So, with less than 100 days until the Women’s World Cup, settle in because here we go — it’s time for our USWNT Big Board: The Pre-World Cup Homestretch Edition™.
How we’re doing this
If you’ve seen our previous Big Boards, you know how this works. We are not making a prediction about what will happen over the next two to three months — our final roster prediction will come later. Rather, we are evaluating where the USWNT squad stands right now. We’re breaking down the roster by position, as if Andonovski is picking his squad today.
It’s crunch time now, and at this point, either you’re on the roster or you’re fighting for a spot, or you’re just out of the picture. Here’s how we’ll categorize players:
Tier 1: Roster locks. Clear starters and preferred substitutes. As of today, on the roster.
Tier 2: The bubble. These are the players fighting for a World Cup spot. They are in contention, but it could go either way.
Tier 3: Outside looking in. These players have had a passing look, are in the form to deserve a look, or used to be a key player but no longer appear to be in Andonovski’s plans. A major, expected shake-up would need to happen for these players to be at the World Cup.
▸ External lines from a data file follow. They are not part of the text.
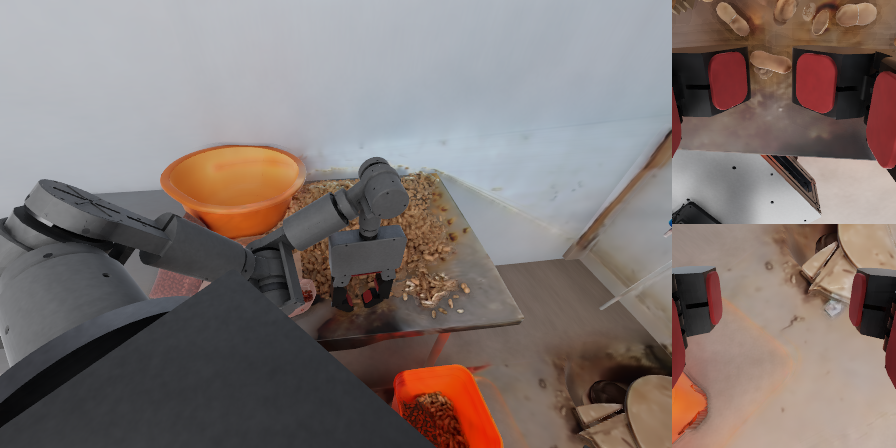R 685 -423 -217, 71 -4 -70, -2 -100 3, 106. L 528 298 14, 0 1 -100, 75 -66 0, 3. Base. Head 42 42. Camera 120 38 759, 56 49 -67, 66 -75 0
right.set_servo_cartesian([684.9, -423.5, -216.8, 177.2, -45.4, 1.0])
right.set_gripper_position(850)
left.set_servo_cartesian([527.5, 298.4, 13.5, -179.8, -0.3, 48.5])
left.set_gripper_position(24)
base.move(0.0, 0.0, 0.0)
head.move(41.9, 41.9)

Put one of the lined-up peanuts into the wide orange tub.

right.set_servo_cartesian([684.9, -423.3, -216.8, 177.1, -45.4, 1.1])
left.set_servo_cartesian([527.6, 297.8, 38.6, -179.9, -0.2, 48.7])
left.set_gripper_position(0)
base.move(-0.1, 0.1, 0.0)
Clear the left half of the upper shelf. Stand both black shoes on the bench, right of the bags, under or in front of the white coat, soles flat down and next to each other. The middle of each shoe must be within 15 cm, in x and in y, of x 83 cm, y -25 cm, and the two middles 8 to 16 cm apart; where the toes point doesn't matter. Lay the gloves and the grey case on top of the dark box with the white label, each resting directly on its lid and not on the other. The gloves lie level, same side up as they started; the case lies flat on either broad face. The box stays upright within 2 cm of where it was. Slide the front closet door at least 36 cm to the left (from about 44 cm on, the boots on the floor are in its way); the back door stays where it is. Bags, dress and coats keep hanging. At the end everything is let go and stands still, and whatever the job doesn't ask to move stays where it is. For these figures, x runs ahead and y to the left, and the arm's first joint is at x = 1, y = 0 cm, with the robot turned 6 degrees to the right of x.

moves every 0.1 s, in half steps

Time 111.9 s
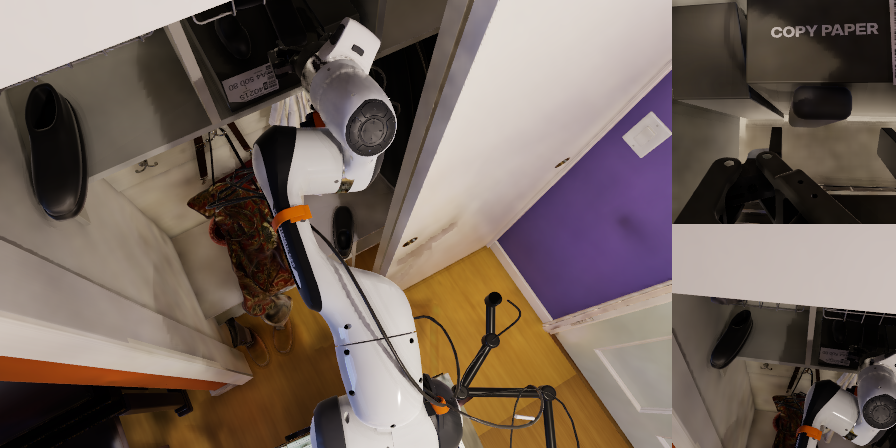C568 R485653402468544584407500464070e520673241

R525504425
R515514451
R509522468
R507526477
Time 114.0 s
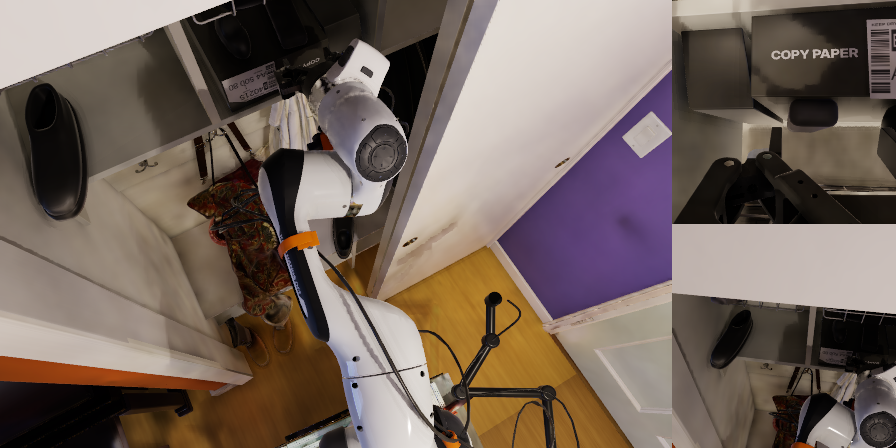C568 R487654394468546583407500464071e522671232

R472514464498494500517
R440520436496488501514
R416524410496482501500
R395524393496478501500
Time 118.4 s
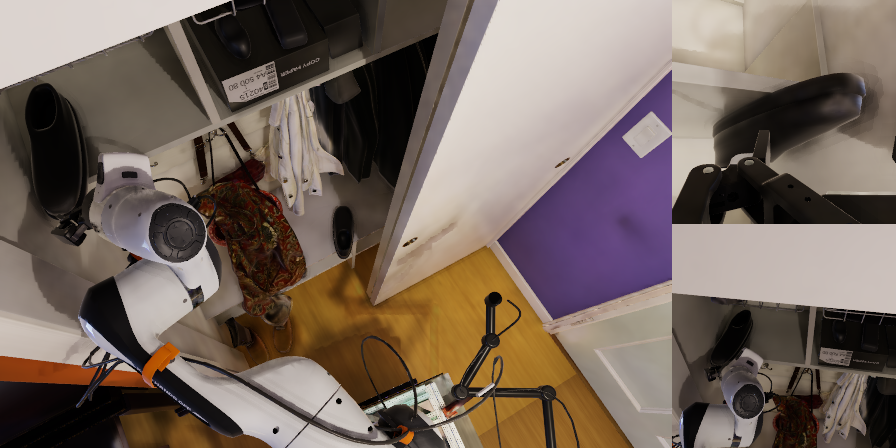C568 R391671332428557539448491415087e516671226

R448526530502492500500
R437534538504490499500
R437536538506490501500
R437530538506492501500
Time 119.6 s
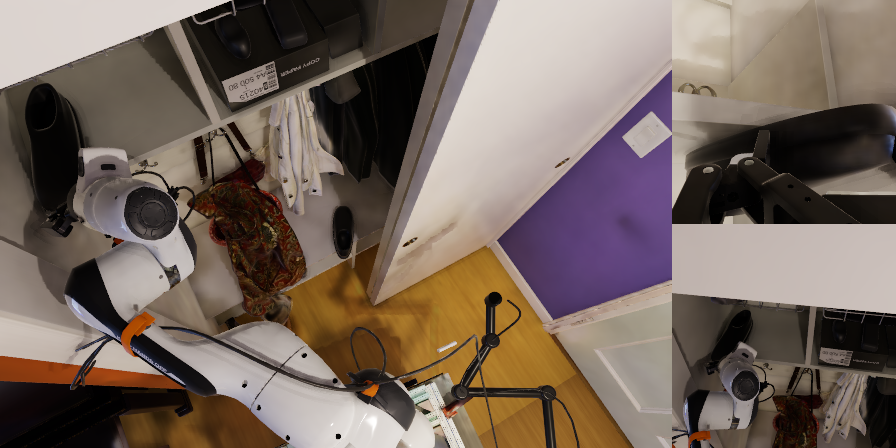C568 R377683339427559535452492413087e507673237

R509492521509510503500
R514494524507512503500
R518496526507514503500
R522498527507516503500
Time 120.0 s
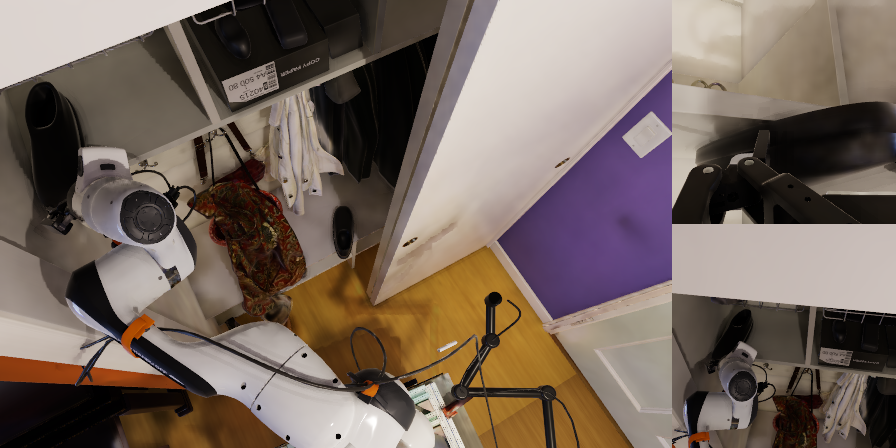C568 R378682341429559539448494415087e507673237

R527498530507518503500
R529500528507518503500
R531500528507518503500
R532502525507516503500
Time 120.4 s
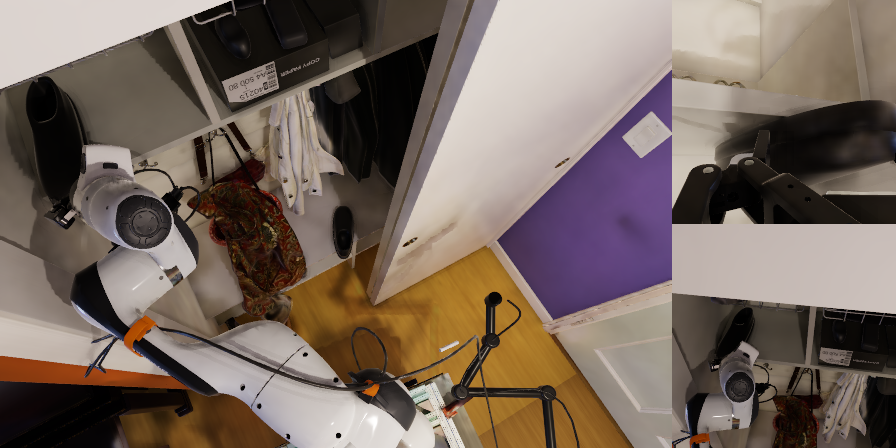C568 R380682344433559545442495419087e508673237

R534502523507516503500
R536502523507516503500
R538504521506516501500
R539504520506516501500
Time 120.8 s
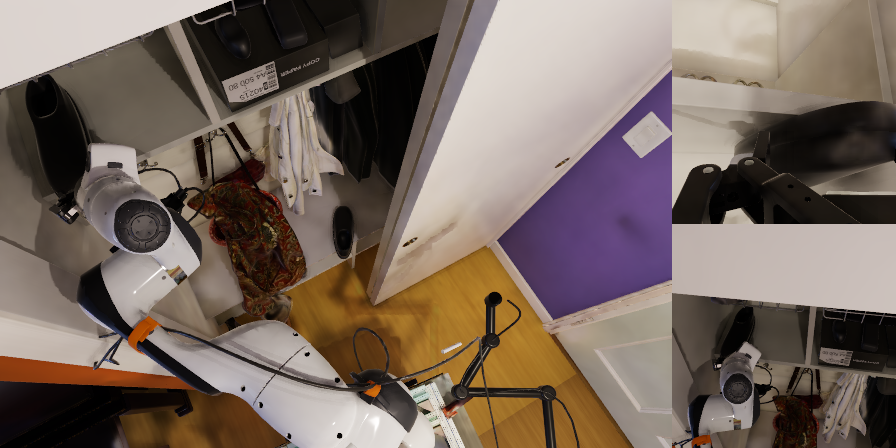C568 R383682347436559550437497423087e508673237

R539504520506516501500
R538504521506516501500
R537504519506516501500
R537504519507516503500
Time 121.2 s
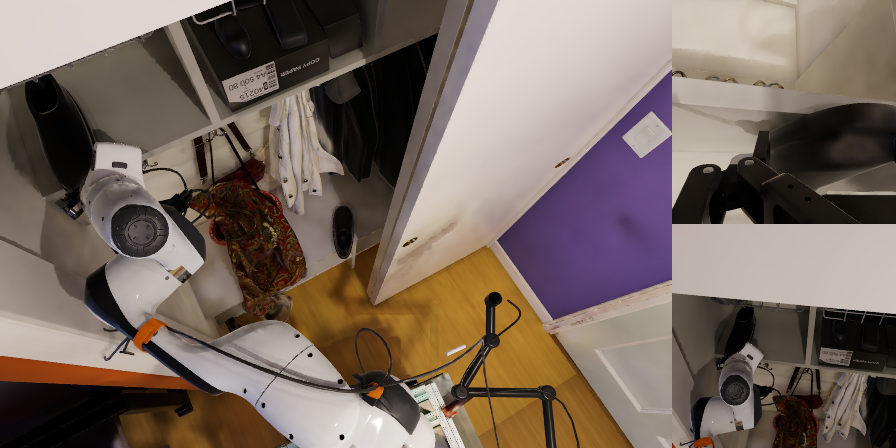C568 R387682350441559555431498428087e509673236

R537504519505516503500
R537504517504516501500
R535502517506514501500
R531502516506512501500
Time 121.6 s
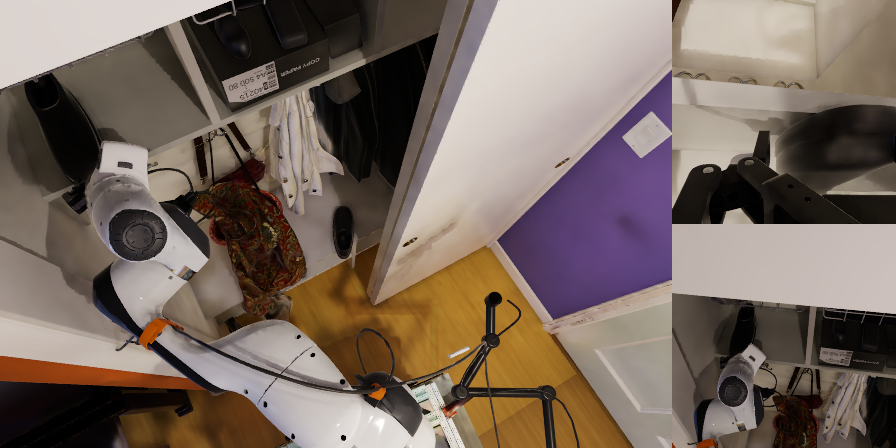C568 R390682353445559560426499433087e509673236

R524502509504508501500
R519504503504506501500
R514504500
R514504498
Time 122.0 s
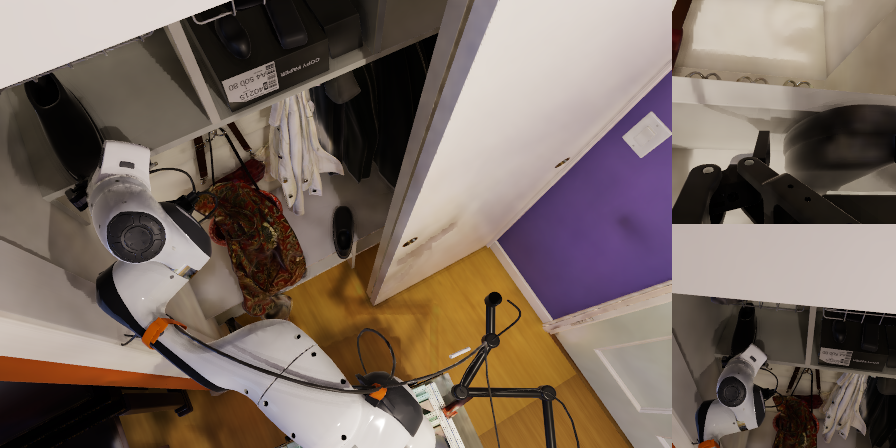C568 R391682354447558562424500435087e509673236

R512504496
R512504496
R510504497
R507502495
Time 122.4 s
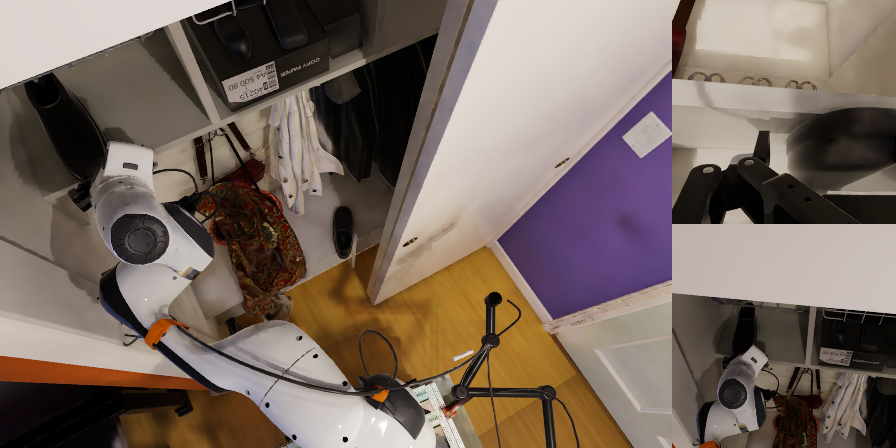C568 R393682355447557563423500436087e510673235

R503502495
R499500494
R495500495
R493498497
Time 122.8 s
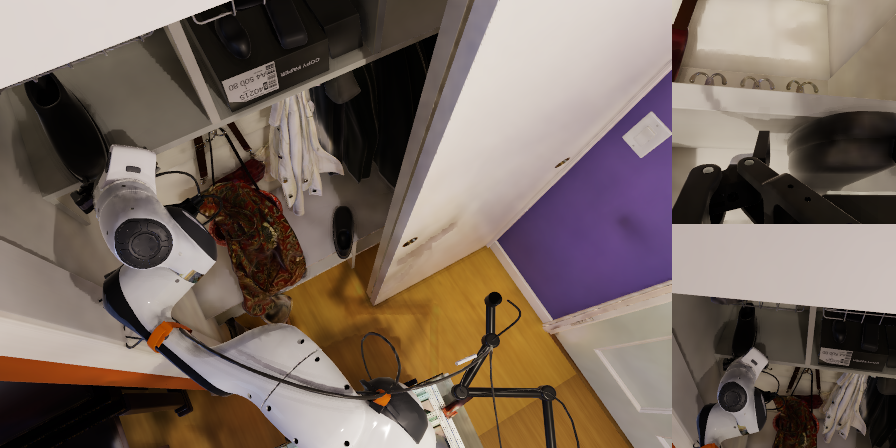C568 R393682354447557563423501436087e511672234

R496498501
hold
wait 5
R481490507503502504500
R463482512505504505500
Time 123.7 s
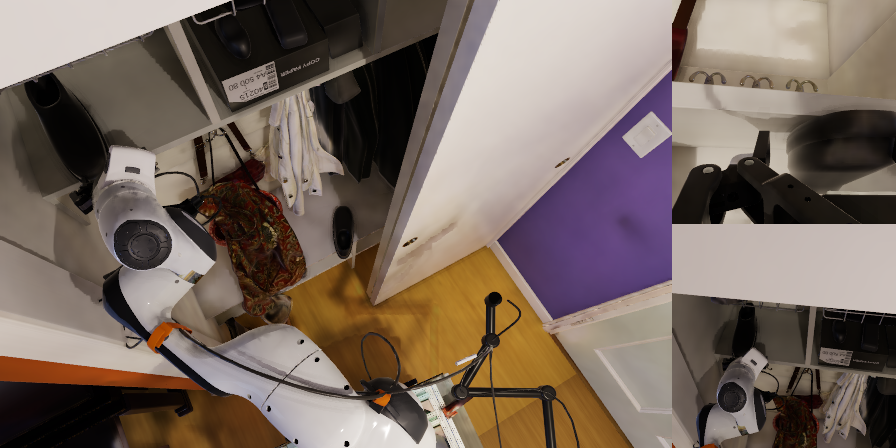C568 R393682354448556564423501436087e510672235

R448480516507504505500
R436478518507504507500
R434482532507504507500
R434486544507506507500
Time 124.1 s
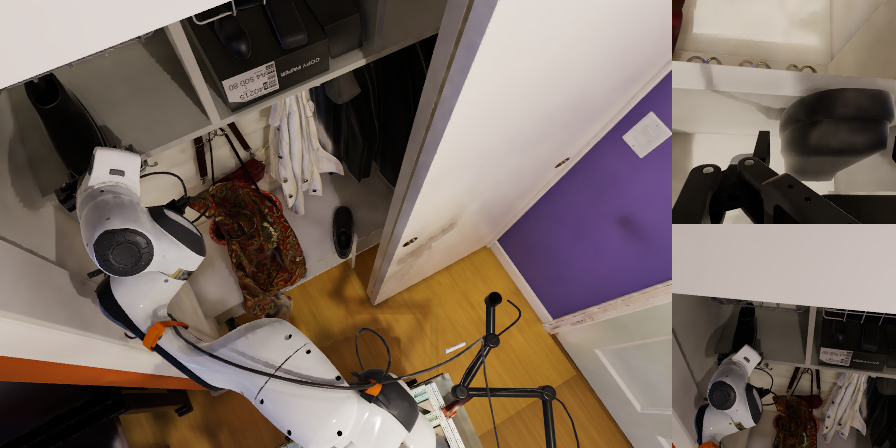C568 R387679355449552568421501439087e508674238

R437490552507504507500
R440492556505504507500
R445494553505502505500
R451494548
Tier 4: Wait and see. These are former locks racing against time. The USWNT was so ravaged by injuries over the past year that we made a special category for players who were once locks but need to regain their status to make the squad. These players should have a clear path to return to lock status — if they get back to 100% in time, that is. (Almost all the players who were in Tier 4 on previous Big Boards are now Tier 1. Keep reading to see who’s not.)
Roster locks: Alyssa Naeher, Casey Murphy, Adrianna Franch
The bubble: None
Outside looking in: Aubrey Kingsbury, Jane Campbell, Bella Bixby
Wait and see: None
Yes, we promised twists, turns and drama up top, but you (mostly) won’t find it at this position.
Alyssa Naeher remains the No. 1, and for good reason. Whether she is the best goalkeeper in the pool in every category is up for debate, but she is the most reliable goalkeeper the USWNT has and she has consistently performed on the biggest stages (including her stellar penalty kick save at the 2019 World Cup, which helped the USWNT beat England in the semifinal).
So, about that debate: Aubrey Kingsbury (née Bledsoe) arguably has been one of the best goalkeepers over the years in the NWSL, the domestic topflight league that almost all of the USWNT players call home. But she hasn’t gotten the chance to prove herself on the USWNT level, earning one cap. We’ve had her on the bubble in past Big Boards, but she didn’t even make the roster for the USWNT’s camp in the final international window before Andonovski will pick his roster. The time for Kingsbury appears to have passed.
Instead, Andonovski and the USWNT coaching staff have stuck to what’s familiar. Casey Murphy is the No. 2 behind Naeher. In the past several camps, including this latest one, Naeher and Murphy split time in goal for games, and Andonovski has made a concerted effort to give Murphy reps.
Rounding out the goalkeeper pool is Adrianna “AD” Franch. Although she has been at times the best goalkeeper in the NWSL, she has never quite been able to translate such performances to her time with the USWNT, and she’s never looked to be in the running to become a starter. Nonetheless, even though Murphy has overtaken her as the No. 2, Franch is a familiar player and remains No. 3. It’s hard to see this order changing.
On the plane right now: Naeher, Murphy, Franch
Roster locks: Crystal Dunn, Emily Fox, Sofia Huerta
The bubble: Kelley O’Hara, Casey Krueger, Emily Sonnett
Outside looking in: Hailie Mace, Carson Pickett
Wait and see: None
There are a few big changes from our previous Big Board, and this is one of the least clear-cut positions on the entire roster.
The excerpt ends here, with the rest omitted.